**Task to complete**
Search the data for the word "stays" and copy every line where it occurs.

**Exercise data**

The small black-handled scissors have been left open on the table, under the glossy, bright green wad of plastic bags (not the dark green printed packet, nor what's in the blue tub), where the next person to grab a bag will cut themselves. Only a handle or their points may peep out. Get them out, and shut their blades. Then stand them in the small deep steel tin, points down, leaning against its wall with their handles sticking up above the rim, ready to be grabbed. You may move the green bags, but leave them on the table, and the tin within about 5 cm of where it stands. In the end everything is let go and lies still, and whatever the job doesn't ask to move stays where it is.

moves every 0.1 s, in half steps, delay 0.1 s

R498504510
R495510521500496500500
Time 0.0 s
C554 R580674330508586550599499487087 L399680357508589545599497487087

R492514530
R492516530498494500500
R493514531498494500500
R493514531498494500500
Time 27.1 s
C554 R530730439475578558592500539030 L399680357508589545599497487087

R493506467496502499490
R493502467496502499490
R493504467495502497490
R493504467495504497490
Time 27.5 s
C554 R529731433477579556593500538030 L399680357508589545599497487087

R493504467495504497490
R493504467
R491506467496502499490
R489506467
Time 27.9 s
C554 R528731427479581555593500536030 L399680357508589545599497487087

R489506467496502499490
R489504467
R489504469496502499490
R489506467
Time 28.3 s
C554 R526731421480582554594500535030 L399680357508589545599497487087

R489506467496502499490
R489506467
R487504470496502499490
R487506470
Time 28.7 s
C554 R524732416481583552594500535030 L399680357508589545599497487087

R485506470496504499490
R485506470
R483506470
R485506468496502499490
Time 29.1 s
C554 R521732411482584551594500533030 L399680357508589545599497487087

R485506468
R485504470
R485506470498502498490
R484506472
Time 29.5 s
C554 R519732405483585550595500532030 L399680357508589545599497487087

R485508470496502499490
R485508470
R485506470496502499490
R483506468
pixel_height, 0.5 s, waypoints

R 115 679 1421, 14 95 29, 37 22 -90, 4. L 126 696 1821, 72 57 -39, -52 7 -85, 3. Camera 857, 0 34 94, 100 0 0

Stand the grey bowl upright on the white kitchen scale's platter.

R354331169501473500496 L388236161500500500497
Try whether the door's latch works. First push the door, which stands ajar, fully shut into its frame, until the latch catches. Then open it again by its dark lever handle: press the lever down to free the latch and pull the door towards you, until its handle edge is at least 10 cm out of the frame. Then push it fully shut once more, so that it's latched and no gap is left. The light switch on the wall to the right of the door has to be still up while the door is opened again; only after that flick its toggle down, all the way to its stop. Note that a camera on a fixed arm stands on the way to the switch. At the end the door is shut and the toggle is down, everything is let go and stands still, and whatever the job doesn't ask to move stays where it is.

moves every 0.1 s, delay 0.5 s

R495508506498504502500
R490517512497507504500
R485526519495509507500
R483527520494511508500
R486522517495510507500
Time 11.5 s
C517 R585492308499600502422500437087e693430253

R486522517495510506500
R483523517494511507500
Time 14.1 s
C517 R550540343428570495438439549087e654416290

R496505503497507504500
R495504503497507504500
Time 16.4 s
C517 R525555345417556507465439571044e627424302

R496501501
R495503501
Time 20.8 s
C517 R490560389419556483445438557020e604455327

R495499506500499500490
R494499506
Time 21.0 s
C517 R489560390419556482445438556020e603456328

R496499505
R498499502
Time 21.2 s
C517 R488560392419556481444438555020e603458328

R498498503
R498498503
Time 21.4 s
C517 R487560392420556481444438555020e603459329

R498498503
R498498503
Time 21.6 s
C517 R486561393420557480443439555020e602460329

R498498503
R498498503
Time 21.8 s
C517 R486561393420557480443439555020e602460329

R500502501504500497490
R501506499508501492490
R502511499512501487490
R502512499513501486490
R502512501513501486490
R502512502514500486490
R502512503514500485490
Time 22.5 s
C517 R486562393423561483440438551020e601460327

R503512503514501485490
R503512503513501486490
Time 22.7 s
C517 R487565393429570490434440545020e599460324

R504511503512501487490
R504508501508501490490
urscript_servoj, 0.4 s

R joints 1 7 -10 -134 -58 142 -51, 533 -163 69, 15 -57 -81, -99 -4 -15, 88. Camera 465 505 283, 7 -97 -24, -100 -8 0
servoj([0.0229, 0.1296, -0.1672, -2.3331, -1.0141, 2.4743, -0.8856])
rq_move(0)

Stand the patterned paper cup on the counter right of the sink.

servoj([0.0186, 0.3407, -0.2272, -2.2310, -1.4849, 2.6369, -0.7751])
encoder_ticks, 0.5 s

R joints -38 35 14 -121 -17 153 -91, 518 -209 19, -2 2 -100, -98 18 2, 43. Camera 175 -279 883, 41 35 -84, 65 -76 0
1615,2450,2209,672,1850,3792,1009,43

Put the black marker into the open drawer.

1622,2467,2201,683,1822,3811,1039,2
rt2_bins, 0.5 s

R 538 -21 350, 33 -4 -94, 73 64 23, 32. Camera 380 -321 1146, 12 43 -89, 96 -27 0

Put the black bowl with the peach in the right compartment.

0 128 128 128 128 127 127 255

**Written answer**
The small black-handled scissors have been left open on the table, under the glossy, bright green wad of plastic bags (not the dark green printed packet, nor what's in the blue tub), where the next person to grab a bag will cut themselves. Only a handle or their points may peep out. Get them out, and shut their blades. Then stand them in the small deep steel tin, points down, leaning against its wall with their handles sticking up above the rim, ready to be grabbed. You may move the green bags, but leave them on the table, and the tin within about 5 cm of where it stands. In the end everything is let go and lies still, and whatever the job doesn't ask to move stays where it is.
Try whether the door's latch works. First push the door, which stands ajar, fully shut into its frame, until the latch catches. Then open it again by its dark lever handle: press the lever down to free the latch and pull the door towards you, until its handle edge is at least 10 cm out of the frame. Then push it fully shut once more, so that it's latched and no gap is left. The light switch on the wall to the right of the door has to be still up while the door is opened again; only after that flick its toggle down, all the way to its stop. Note that a camera on a fixed arm stands on the way to the switch. At the end the door is shut and the toggle is down, everything is let go and stands still, and whatever the job doesn't ask to move stays where it is.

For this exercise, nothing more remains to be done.